Der Wahlausgang wird weitreichende politische Folgen haben. Chen, der noch am Freitag an 23 Wahlveranstaltungen teilgenommen hatte, war mit seiner Partei angetreten, „die Geschichte neu zu schreiben“. Der Kuomintang hatte er im Wahlkampf vorgehalten, die Insel in Chaos und Korruption stürzen zu wollen. Hintergrund der scharf geführten Kampagne war Chens Plan, im Jahr 2006 eine Volksabstimmung über eine Verfassungsänderung auf der Insel abzuhalten und bis zum Ende seiner Amtszeit im Jahr 2008 eine neue Verfassung einzuführen. Dieser Plan ist nun in Frage gestellt. Ohne Zustimmung des Parlaments kann der Präsident auch per Volksentscheid keine Verfassungsänderung herbeiführen.

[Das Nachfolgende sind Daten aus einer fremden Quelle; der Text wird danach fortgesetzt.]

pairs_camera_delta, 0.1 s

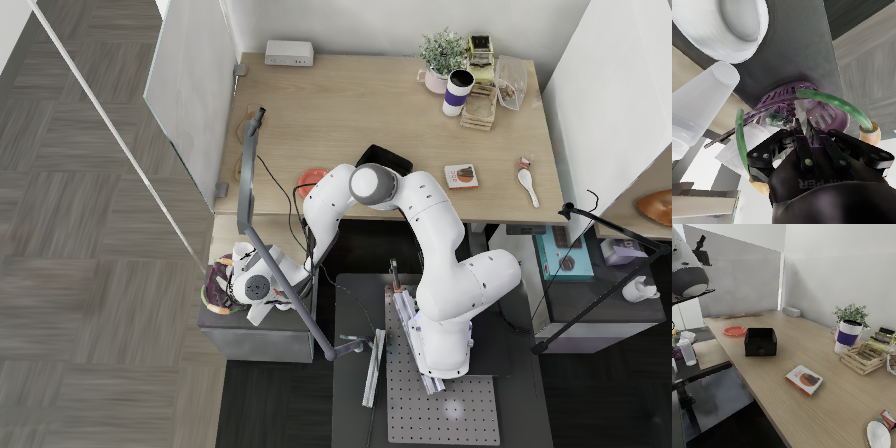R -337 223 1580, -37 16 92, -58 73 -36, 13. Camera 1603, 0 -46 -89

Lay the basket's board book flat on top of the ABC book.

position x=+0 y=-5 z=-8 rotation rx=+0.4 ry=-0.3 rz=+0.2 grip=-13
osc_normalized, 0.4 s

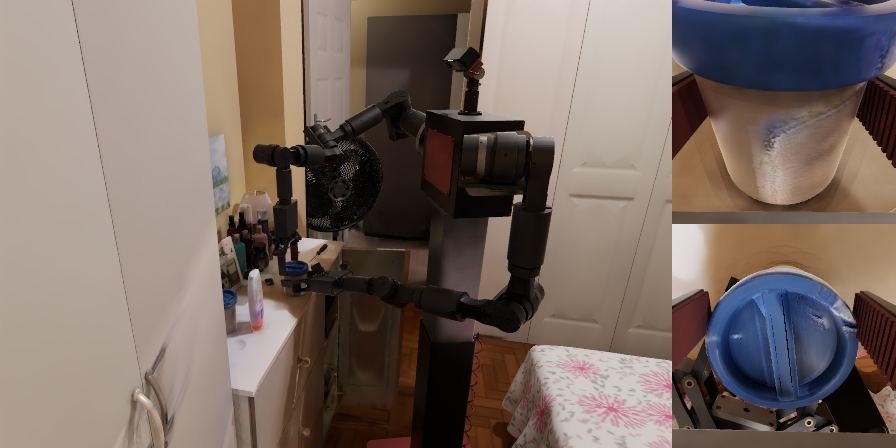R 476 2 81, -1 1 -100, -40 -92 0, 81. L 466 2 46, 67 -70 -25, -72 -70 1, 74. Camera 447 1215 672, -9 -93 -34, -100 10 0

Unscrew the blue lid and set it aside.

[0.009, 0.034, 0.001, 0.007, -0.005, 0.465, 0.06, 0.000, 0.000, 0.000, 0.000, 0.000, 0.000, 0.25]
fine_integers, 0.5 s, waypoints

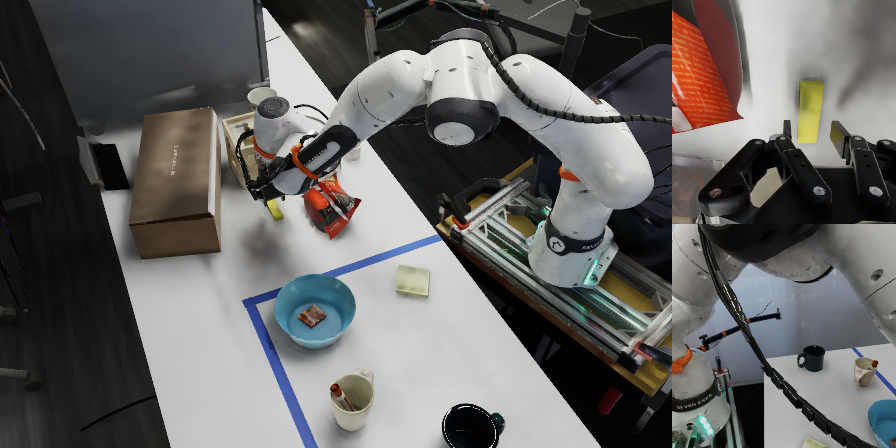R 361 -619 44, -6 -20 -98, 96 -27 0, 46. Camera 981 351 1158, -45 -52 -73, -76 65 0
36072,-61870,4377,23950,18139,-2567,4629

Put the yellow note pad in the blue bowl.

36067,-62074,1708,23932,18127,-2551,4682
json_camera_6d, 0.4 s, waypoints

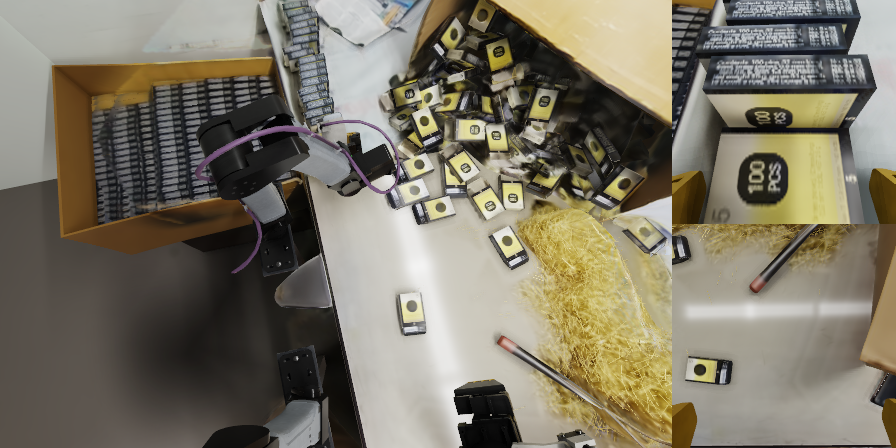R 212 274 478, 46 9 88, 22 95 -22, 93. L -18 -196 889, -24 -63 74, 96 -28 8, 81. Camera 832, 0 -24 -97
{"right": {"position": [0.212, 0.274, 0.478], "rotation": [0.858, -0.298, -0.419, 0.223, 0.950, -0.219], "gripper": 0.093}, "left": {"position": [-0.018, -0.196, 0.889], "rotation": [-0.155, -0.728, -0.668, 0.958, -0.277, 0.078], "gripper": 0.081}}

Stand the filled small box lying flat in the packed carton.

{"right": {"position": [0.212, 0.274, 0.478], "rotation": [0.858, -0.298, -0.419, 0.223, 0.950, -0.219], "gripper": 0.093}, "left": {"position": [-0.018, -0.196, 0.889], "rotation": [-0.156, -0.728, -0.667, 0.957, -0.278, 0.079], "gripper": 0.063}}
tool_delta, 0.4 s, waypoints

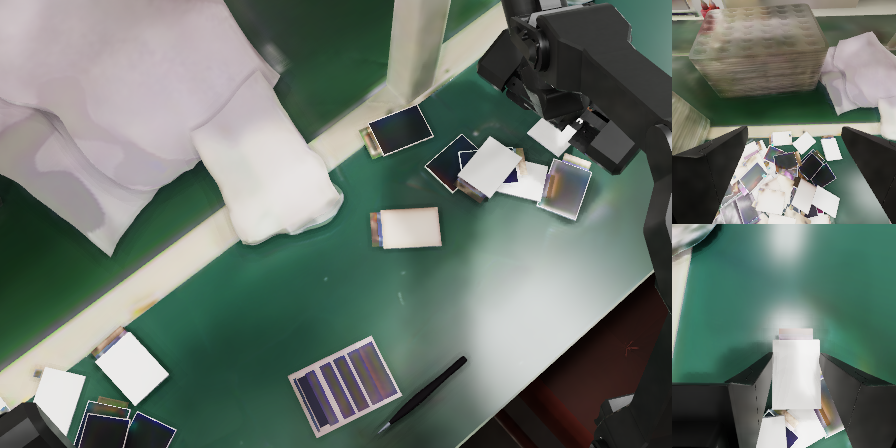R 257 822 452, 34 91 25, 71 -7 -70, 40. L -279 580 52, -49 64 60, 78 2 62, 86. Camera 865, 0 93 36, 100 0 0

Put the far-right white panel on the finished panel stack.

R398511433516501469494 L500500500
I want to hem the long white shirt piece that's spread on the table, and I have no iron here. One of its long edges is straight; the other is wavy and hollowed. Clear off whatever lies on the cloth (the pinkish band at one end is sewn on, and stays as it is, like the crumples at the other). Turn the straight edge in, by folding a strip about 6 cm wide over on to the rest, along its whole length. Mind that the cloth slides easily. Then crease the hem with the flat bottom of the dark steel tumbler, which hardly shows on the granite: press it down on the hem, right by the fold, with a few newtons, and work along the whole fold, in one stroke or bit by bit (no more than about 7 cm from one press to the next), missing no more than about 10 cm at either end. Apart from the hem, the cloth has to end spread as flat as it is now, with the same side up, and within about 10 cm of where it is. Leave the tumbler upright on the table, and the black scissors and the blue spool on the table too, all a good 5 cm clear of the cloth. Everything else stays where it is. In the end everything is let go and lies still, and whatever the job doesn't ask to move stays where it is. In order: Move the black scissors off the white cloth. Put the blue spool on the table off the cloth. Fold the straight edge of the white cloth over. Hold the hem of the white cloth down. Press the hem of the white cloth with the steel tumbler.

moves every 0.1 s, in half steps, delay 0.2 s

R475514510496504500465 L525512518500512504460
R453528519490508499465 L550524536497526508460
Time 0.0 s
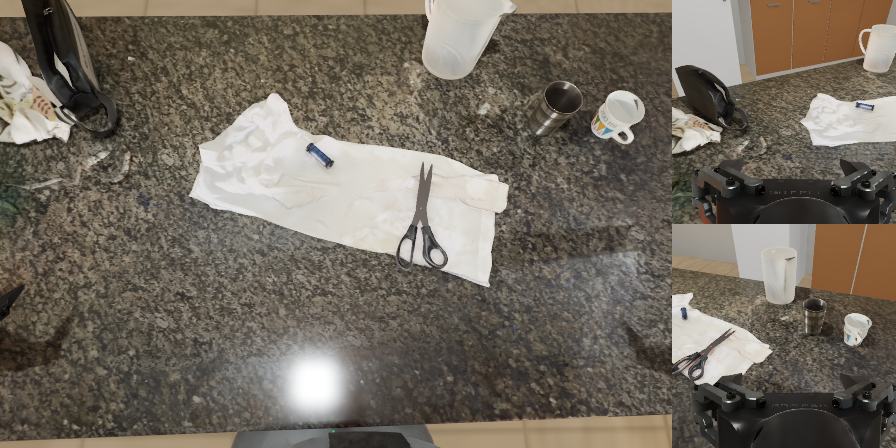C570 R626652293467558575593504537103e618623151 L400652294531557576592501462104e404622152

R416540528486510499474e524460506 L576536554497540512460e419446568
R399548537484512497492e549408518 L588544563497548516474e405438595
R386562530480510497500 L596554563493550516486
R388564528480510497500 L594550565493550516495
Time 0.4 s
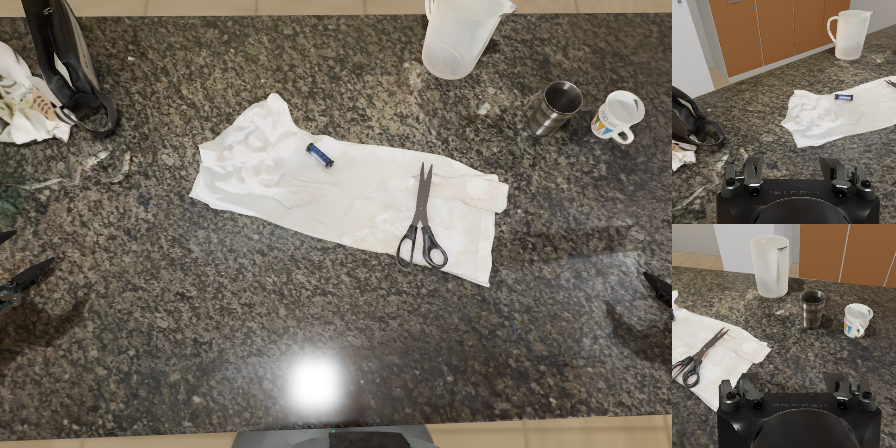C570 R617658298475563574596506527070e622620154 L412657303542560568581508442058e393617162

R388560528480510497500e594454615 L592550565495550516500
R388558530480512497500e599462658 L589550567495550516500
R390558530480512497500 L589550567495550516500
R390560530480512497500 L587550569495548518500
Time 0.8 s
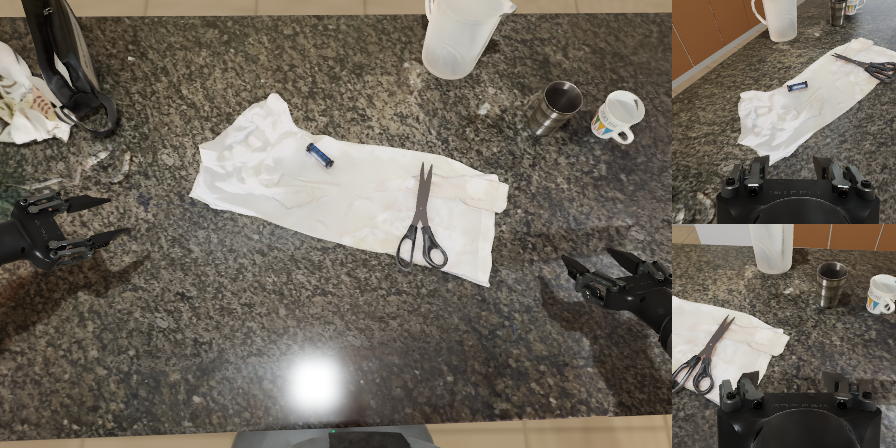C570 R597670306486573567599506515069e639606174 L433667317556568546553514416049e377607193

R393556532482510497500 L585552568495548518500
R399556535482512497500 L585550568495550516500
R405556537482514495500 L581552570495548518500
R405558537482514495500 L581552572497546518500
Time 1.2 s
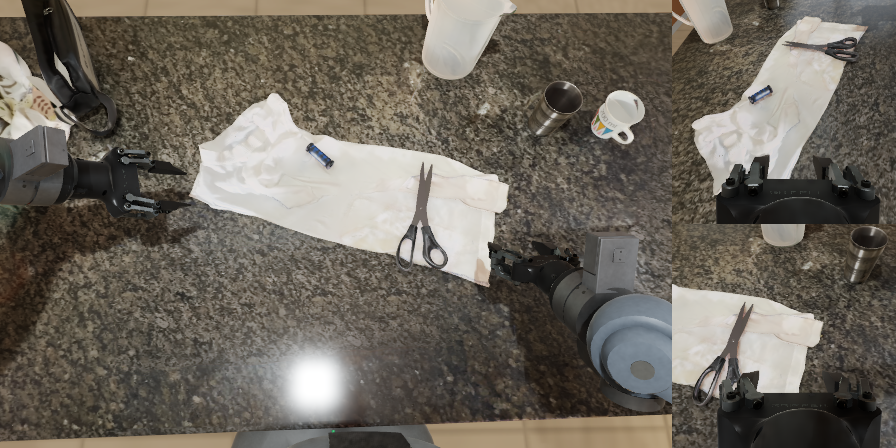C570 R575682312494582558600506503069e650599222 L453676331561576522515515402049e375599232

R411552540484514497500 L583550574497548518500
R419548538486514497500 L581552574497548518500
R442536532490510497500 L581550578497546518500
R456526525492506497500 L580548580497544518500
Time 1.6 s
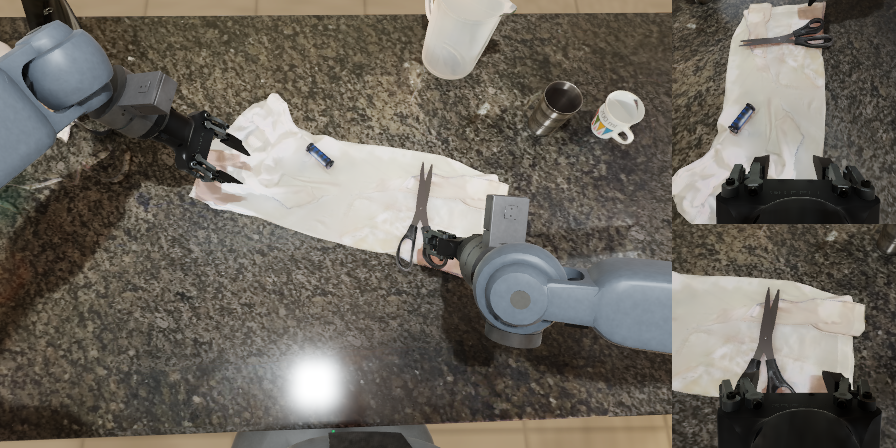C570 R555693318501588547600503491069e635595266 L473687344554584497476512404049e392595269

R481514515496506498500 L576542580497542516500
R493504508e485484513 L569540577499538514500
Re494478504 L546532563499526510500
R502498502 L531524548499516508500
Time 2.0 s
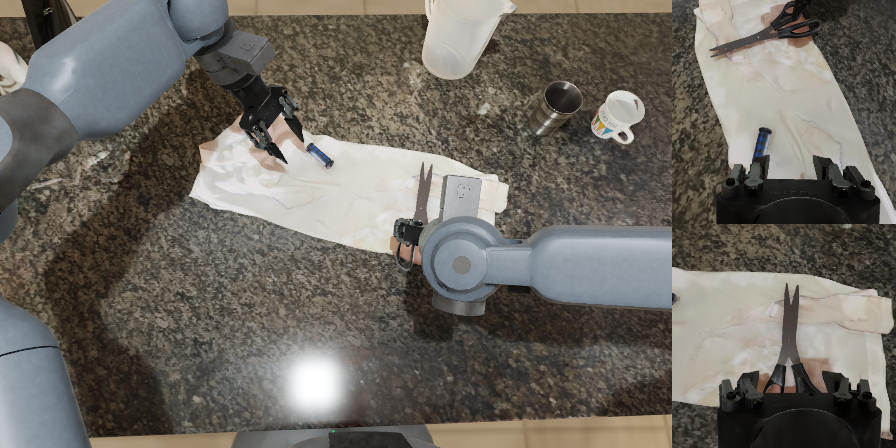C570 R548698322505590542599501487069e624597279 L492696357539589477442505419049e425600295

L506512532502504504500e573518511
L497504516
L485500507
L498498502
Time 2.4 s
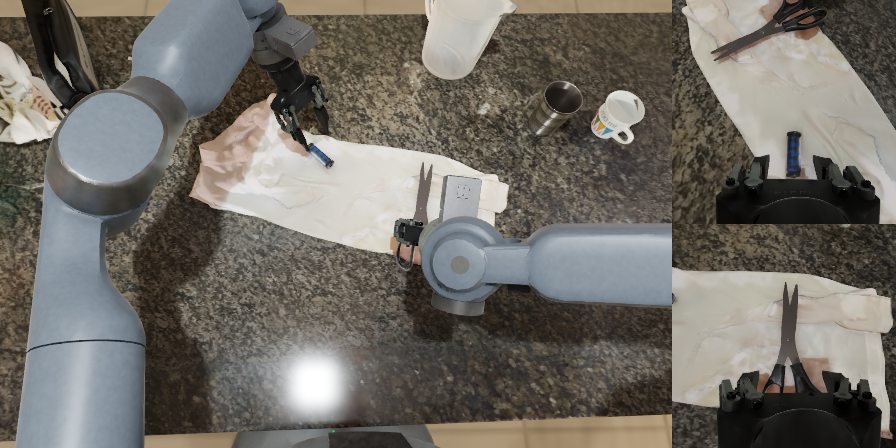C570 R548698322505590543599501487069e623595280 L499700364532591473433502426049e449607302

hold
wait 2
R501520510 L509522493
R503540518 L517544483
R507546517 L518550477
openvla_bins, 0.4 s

Damit entspricht der Wahlsieg der Opposition auch einem Votum für einem gemäßigteren Chinakurs.

Peking betrachtet Taiwan seit 1949 als abtrünnige Provinz und droht mit einer Invasion, sollte Taiwan sich für unabhängig erklären. Entsprechend hatte Peking Chens Verfassungspläne kritisiert, die man als Schritt zu einer größeren staatlichen Unabhängigkeit Taiwans verstand. Nicht ganz ohne Grund. So hatte Chens wichtigster Verbündeter im Parlamentswahlkampf, der ehemalige Präsident Lee Teng-hui, offen für die Unabhängigkeit der Insel plädiert. Doch die von Lee geführte Taiwan-Solidaritätsunion verlor am Samstag ein Mandat und kam nur noch auf 12 Sitze. Damit dürften es die Befürworter einer radikaleren Verfassungsreform und größeren Unabhängigkeit schwer haben. China und Taiwan müssten „den Frieden suchen, nicht den Krieg“, sagte Wahlgewinner Lien Chan in seiner ersten Rede nach dem Sieg. Lange Zeit hatte die Stimme von KMT-Chef Lien kaum politisches Gewicht. Jetzt hörte man ihm wieder zu.